Nice idea. You might also take into account that these are not random draws — there’s potentially strategic behavior, maybe on both sides. Here’s an example of how that might work:

http://luiscabral.org/economics/publications/JIE%202010.pdf

And yet another xkcd link about average ratings: http://xkcd.com/937/

Is it possibile to calculate the inequality with R?

It would be interesting to see the frequentist approach to solve the same problem.

Alessandro: The last two links on the page point to technical reports that will tell you how to implement the inequality calculation.

This is always an interesting problem, caused mostly by small sample size. It reminds me of this recent comic, not about average ratings but about sample size problem

http://romancemath.blogspot.com/2011/10/12-casanova.html

Using this logic, it is hard to attract customers when you first start selling: even if all your reviews are positive, people prefer the more established sellers. The only way to compete is to offer more, ie., cheaper shipping, lower price. By the same token, if you are an established seller, you can hike up your price and don’t have to worry about losing customers.

Excuse me, what is the formula to calculate that “The probability that a sample from θA is bigger than a sample from θB is 0.713.”

Hannah: See the “related links” at the bottom of the post. There’s no simple formula for the probability. But the first link is to software that can calculate it, the third explains how to compute the probability analytically for special values of the parameters, and the second explains how to compute the probability numerically in general.

A python module for the calculation of P(X>Y) would be great …

It takes a while to make connections…here’s another method for ‘judging’ binary voting, using ratio -and- n: http://www.evanmiller.org/how-not-to-sort-by-average-rating.html

So, I love overanalyzing problems as much as the next guy. (No, really, I wrote a series of three or four essays solving elementary-school arithmetic problems through finite set theory, complete with theorems such as “subtraction is possible.”) But isn’t this specific question more easily answered by the rule of succession?

Pr(success) = (successes + 1) / (trials + 2)

If we define a success as a a review here, we get respective probabilities of about 94%, 98%, and 99%, and conclude that Seller 3 is optimal, which of course agrees with your analysis since both are presumably correct.

Compare to your second example, where the guy with 100 reviews scores about 89% under the rule of succession, while the guy with only two reviews scores 75%.

I’ve never really read up on beta distributions, but if they are what they appear to be from your description, it ought to be the case that E(Beta(m,n)) = m/(m+n). And checking Wikipedia now, I see that of course this is true. Which means that, entirely by accident, I have now learned what beta distributions actually are, and can officially say I’ve learned something from your post. Thanks!

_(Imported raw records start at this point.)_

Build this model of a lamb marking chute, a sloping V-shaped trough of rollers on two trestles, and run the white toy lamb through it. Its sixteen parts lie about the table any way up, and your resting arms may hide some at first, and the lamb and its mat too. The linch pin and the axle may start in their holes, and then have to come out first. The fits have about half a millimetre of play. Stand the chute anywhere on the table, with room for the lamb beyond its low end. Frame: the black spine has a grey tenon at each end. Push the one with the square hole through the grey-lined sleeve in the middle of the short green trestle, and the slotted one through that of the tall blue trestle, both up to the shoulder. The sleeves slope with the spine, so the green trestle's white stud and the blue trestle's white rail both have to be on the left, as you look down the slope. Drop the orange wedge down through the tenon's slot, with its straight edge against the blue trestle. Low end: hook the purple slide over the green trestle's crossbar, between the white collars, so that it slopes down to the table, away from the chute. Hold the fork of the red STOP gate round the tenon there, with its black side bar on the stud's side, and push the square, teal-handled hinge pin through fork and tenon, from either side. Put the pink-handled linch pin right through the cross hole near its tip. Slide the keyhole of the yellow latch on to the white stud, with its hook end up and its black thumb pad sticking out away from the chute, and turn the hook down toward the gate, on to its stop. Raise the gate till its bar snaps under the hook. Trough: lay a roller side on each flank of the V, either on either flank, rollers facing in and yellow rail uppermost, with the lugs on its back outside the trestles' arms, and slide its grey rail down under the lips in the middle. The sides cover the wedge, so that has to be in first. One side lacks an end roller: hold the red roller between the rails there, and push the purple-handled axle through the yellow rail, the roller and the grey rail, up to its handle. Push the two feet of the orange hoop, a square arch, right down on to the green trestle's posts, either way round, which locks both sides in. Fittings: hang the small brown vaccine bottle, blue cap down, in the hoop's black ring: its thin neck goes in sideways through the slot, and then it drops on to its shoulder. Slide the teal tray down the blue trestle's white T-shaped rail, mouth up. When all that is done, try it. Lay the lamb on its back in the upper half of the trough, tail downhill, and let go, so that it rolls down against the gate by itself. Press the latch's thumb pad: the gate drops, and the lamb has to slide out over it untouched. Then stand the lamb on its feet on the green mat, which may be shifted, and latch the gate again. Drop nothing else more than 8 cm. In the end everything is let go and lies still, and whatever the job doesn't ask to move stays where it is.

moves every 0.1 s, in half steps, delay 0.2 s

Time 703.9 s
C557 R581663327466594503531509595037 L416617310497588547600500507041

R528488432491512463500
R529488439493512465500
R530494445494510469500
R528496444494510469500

John: Any ideas on what one can do if not all the transactions were rated? The silent transactions are a mixture of positives and negatives. These are particularly important for popular goods or sellers, since people appear reluctant to review McDonald’s on sites like Yelp.

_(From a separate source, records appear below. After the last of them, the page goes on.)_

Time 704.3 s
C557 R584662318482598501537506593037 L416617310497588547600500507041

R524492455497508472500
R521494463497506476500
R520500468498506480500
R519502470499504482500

What would be wrong (or at least problematic) with calculating confidence intervals for each proportion?

*****

Sample X N Sample p 95% CI

1 80081 85193 0.939995 (0.938379, 0.941581)

Sample X N Sample p 95% CI

1 20369 20785 0.979986 (0.977989, 0.981846)

Sample X N Sample p 95% CI

1 832 840 0.990476 (0.981321, 0.995880)

great article

“The probability that a sample from θA is bigger than a sample from θB is 0.713.”

how did you calculate it?

Anna Powell Smith did something on this.

https://anna.ps/blog/statistics-find-nicest-food-at-waitrose

Nice post! Is it also useful to look at the fraction itself and not only to the percentage. So we focus or give importance also to the denominator not only to the rate between numerator and denominator. The fractions in your short example are:

-90/100 and 2/2

So the denominator of the second is 50 times lesser than the first one and as a number is small, n<100. We suspect that may have a bigger enough variance to not trust them enough.

Also to add one negative rate to the rates itself is very useful. In those cases: 90/101 (89%) and 2/3 (66%). So definitely the second is worst.